Second, it’s very easy to dissociate – but so much harder to reconnect.
I used to say ‘showtime’ every time I painted on Samantha’s face. I learnt how to fake intimacy so well that eventually I forgot what the real thing felt like. I’m still not sure I know.

I’m still healing from some of the things I experienced when I was Samantha X
I set such firm boundaries in my work that I almost forgot what a ‘real’ man was like. I began to see dates as ‘working for free’. It made love and romance really, really hard.
Another thing: you will always be judged – even after you stop sex work.
It doesn’t matter how articulate and smart you are, or how much money you have in the bank, people will have strong opinions about what you used to do – and usually you can’t change their minds.
While society is more open-minded about sex work now than it was in the 2010s when I went public as Samantha, Australia remains a conservative country.
Once people know you have worked in the adult industry, it follows you around like a bad smell. You may not care now, but I promise you, in time you will.
I’ve been judged by strangers, by men I’ve dated, by other school mums. I’ve had prospective employers google me, then turn me down. At dinner parties, I’m seen either as a source of fascinating stories, or someone you’d rather not sit next to.
That’s the reality and you need to know it. I’m lucky I had a career as a journalism to fall back on and wrote books. Make sure you have a back-up plan.

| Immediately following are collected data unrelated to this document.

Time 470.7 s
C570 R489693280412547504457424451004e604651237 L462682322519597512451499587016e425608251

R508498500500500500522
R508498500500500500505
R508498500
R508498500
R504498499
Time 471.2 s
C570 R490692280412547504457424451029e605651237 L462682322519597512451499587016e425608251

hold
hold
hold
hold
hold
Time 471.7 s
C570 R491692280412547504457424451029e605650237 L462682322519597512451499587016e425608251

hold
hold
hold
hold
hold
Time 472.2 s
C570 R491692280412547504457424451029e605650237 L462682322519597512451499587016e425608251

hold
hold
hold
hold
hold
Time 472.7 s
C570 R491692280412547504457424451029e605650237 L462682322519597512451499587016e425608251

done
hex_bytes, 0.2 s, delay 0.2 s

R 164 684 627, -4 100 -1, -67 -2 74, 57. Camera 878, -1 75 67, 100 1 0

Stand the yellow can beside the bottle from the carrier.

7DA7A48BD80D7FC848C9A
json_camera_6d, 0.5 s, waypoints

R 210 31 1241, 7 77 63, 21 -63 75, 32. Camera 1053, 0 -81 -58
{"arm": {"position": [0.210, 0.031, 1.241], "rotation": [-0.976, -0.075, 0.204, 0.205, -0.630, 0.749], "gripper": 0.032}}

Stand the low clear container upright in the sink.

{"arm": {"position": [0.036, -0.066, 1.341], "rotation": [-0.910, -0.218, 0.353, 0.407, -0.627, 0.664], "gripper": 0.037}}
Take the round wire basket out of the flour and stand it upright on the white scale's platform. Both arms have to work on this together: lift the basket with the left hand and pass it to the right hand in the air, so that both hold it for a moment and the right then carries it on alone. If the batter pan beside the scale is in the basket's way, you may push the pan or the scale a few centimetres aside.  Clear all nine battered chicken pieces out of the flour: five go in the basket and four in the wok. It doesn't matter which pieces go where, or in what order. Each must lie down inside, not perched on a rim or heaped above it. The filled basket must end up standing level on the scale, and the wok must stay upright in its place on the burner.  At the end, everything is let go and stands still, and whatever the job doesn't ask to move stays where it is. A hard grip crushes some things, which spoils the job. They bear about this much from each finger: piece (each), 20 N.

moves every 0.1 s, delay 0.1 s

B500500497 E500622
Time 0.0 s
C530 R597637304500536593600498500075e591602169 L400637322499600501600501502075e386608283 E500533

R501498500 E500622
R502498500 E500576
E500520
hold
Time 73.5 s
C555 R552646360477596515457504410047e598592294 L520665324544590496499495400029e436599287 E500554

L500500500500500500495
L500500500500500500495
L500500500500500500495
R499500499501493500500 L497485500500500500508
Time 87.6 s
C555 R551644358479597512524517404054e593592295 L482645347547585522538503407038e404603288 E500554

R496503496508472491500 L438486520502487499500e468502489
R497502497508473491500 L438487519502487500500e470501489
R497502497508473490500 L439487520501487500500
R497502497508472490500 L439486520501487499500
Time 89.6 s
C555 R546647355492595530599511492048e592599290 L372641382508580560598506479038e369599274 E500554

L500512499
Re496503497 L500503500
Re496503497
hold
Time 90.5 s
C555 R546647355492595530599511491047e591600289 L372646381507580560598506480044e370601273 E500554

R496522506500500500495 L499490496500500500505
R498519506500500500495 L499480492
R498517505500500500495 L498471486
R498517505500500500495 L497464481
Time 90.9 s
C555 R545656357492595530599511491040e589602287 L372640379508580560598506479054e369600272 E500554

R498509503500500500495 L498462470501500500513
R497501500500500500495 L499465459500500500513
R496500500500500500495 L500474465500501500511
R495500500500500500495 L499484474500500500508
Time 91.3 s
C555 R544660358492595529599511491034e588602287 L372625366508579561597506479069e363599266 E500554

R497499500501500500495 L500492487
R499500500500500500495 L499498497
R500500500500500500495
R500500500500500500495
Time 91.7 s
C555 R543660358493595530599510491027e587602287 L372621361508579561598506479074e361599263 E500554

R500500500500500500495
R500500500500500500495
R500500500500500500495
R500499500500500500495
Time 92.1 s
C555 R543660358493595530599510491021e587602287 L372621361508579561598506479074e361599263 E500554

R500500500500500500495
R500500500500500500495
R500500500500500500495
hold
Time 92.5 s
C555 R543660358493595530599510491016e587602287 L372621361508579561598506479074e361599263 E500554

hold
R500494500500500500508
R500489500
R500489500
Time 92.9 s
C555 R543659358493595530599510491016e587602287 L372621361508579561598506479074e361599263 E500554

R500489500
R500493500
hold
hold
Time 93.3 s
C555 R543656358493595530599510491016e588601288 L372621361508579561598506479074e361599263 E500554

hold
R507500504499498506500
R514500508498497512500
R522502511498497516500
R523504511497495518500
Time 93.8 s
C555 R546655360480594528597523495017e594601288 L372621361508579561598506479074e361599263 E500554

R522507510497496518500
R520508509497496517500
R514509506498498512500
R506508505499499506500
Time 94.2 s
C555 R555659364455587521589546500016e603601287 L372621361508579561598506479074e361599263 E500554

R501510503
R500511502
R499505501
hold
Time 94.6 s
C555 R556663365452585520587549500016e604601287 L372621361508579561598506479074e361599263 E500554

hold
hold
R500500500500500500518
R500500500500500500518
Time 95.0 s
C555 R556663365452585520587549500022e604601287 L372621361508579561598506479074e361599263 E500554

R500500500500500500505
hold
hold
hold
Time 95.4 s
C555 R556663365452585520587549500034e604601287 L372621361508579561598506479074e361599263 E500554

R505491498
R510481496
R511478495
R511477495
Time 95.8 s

You’re probably thinking you can do this job for a bit, make some decent coin, then get out of the game, right?
You’re half right. You can leave the job – but it doesn’t leave you.
I once interviewed a former BDSM worker – now a Sunday school teacher – who told me that society wants us to leave the job, but when we do, we are still stigmatised.
It’s so true.
Another escort told me it’s hard to accept ourselves when society tells us we are bad people. This job leaves its fingerprints – not just digital ones.
Even years after hanging up my Louboutins, the job is still with me. No matter how hard I try to go back to being Amanda, to some, I’ll always be Samantha.